The superintendent's tucked-in lips and her whole taut figure visibly relaxed. "I used to have nice hair," she admitted in the time-hallowed formula. "I wish you could have seen it four years ago. It's come out something terrible! Well," she made a virtue of it--"I never spend any time fussing with it."

"But you ought to, you know! Let me play with it a minute, will you? I adore doing hair. Please sit down--I just want to try something with it--something I thought of as I watched you to-day." She pressed her into a stiff chair.

"Well ..." said Miss Ellis grudgingly. She produced a comb from a bleakly neat top drawer.

"Heavens, what neatness," said Jane. "And the brush, please! You ought to give it a hundred and twenty strokes a night,--see, like this? No, it wouldn't be wasting time! Just consider the good thoughts you could be thinking. You could memorize poetry or dates in history or say your prayers,--and you'd say a prayer of thankfulness in a year, when you looked at the result. It would shine like patent leather." Her fingers flew. "There! Now you can look. See how it brings out the good lines of your face? Wait,--where's your hand mirror? You haven't one? My word! Well, you can get the idea, even so! Will you try doing it this way? It won't take but a minute longer. Just to please me?"

"Well ..." she couldn't seem to think of anything else to say, and she had a ridiculous feeling that she might be going to cry.

"And--do you mind my saying these things?--I've always bullied my friends about their clothes and colors--I do wish you wouldn't wear white, and navy blue."

"I always supposed white was right for every one."

"It's wicked for most people! Cream, buff, tan, apricot, burnt orange--Let me come down and go shopping with you some day, will you? I never cared about dressing dolls but I revel in dressing people."

"Well ..." said Miss Ellis once more, and this time her stubborn chin quivered.

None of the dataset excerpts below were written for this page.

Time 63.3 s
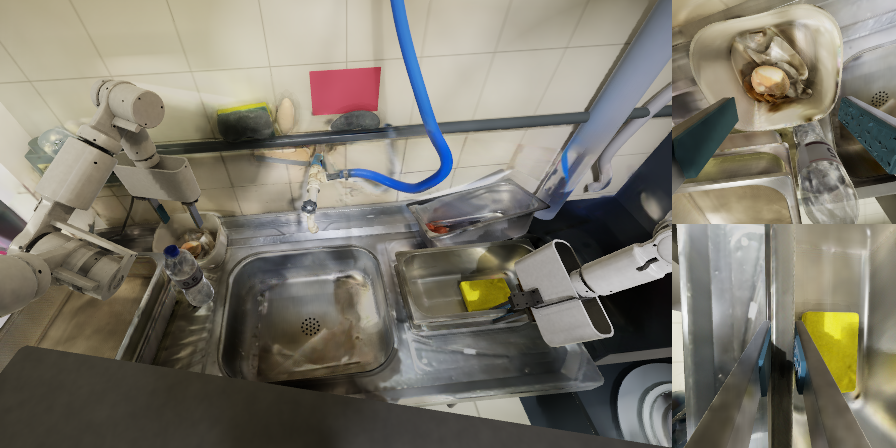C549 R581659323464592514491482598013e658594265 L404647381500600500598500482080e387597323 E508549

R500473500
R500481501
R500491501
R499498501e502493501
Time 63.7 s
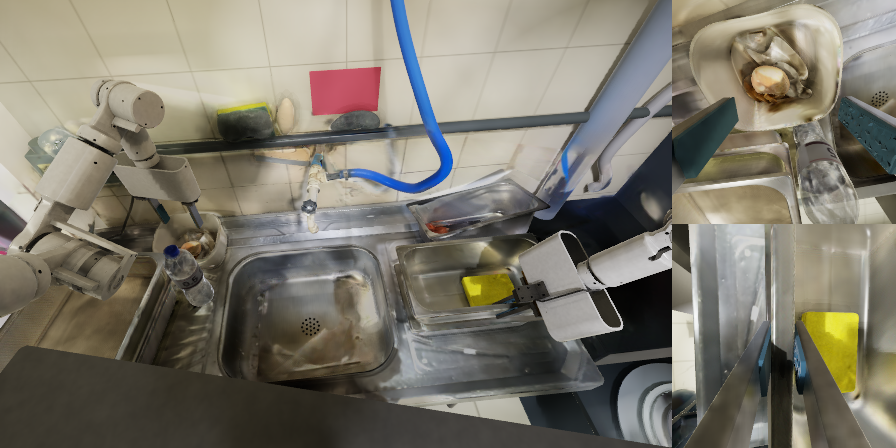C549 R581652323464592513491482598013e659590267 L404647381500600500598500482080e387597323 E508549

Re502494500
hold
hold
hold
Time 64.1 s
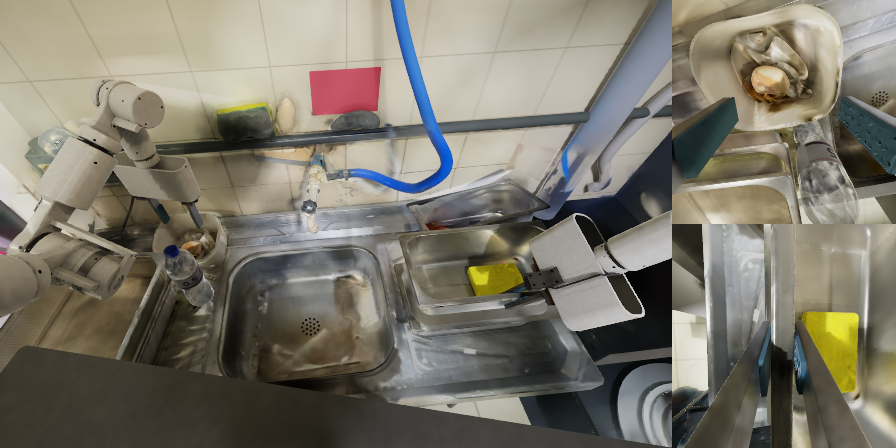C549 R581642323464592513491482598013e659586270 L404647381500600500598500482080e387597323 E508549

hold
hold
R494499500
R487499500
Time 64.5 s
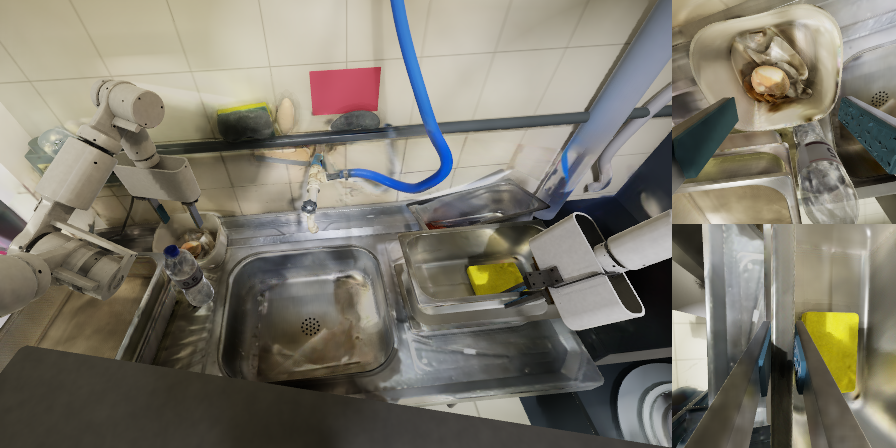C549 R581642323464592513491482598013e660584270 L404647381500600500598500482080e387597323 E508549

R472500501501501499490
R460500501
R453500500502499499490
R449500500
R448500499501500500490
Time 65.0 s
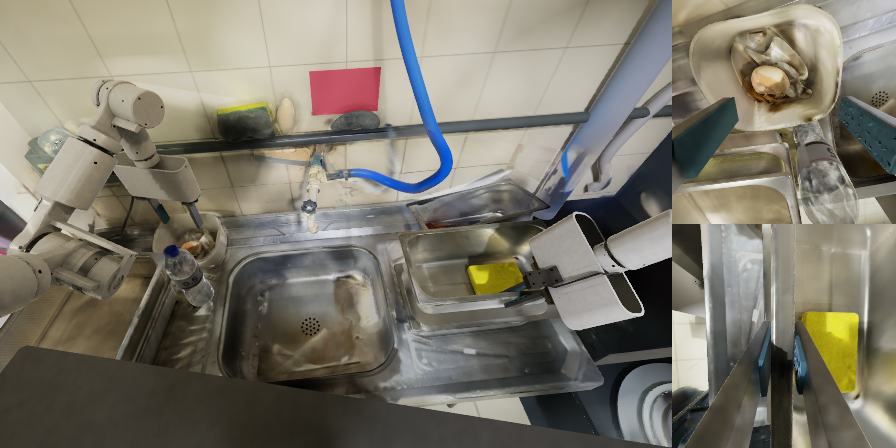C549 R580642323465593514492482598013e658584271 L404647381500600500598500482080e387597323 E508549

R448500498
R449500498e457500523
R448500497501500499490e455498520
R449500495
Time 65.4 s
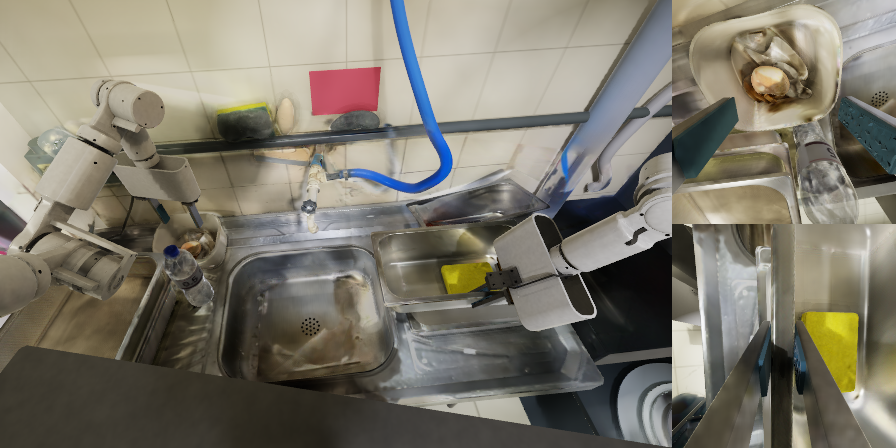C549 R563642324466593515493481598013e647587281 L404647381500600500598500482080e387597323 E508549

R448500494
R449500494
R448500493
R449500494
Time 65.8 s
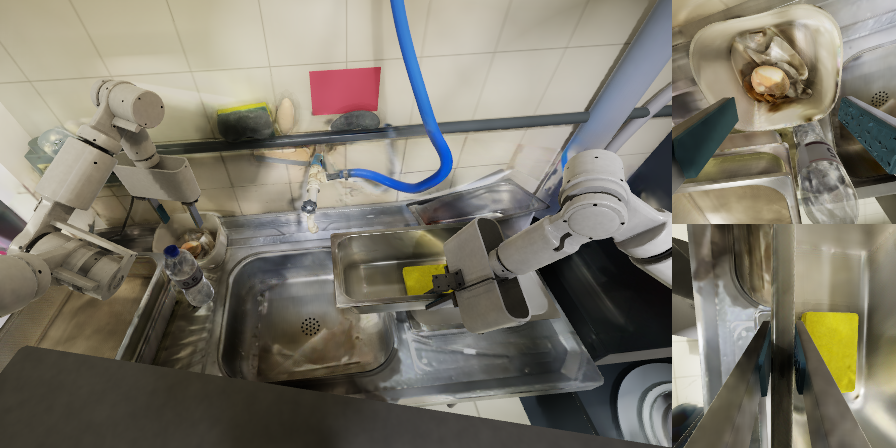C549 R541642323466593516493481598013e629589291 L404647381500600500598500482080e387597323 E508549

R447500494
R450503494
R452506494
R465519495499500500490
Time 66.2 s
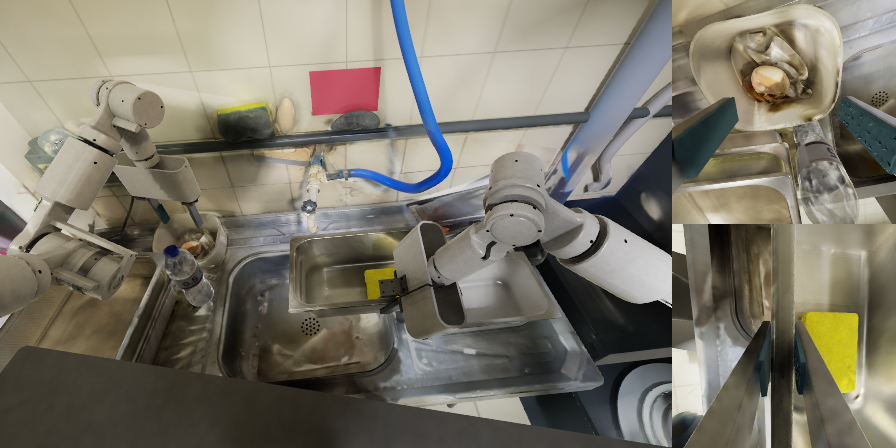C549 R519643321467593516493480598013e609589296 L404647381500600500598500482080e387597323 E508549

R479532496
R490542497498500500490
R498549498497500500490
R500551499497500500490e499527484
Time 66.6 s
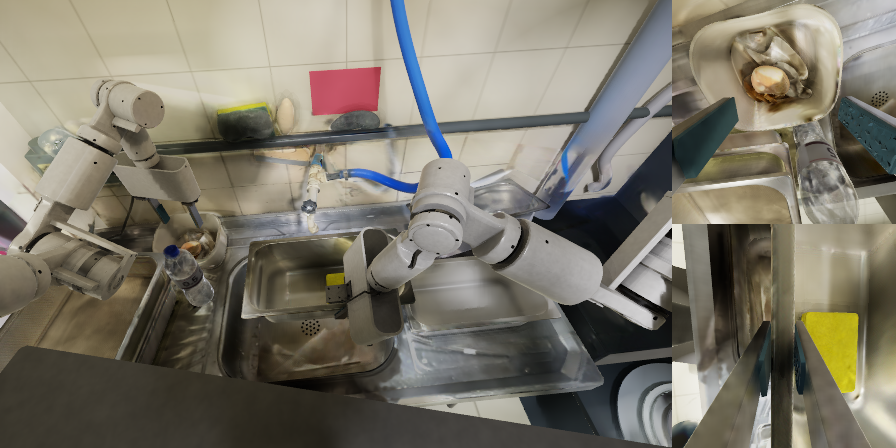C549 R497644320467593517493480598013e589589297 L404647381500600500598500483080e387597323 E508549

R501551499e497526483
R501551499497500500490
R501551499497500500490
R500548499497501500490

"Shall we go downstairs?" Jane moved ahead of her, her eyes averted, her voice cheerfully commonplace. "Simply torrid up here, isn't it? I'll come some cool morning, and we'll make lists and plans--if my play goes over----"

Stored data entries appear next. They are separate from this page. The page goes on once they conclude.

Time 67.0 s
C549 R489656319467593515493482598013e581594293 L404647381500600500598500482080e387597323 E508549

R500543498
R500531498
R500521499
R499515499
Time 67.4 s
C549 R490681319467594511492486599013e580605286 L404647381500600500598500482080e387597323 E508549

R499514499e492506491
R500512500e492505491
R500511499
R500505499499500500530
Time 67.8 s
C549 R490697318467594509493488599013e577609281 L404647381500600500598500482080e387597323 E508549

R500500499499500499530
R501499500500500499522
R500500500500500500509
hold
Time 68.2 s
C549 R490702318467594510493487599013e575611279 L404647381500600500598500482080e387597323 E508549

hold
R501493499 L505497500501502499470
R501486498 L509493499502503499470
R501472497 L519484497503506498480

But before her gay little play had been running three months, picking up speed like a motor as it ran--she had kept her word to Hope House. She became the Lady Bountiful of the bathtubs and linoleums, of the frivolous lay pictures and the autumn shaded lamps, and she wrote impudently to Sarah Farraday that when she looked upon all that she had created she saw that it was very good.

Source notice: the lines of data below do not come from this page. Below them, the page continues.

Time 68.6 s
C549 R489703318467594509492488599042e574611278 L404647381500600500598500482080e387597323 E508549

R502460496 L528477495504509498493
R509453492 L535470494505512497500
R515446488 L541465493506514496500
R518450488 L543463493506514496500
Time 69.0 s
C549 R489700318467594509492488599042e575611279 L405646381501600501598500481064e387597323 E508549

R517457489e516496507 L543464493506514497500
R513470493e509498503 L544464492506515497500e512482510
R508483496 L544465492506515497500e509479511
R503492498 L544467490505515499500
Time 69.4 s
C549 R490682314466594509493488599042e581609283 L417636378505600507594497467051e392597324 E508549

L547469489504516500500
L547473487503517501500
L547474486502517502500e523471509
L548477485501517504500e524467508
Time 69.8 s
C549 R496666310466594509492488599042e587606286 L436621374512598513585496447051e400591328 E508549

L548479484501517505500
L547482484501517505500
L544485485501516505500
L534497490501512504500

Even Emma Ellis has undergone a sea change; she's learned to do her hair decently, and I've actually persuaded her that while it's quite right to let her light so shine before men, it's different with her nose, and you can't think what a dusting of flesh-colored powder does for her! And I've got her out of blue serge and white blouses, and into cream and buff and orange and brown, and I daresay Michael Daragh will now fall in love with her excellent qualities and her enhanced appearance, and I shall lose my best friend. (E.E. would never allow friendships.) I shall probably wish I'd left her in her state of Ugly Ducklingness, for I simply can't spare St. Michael from my scheme of things!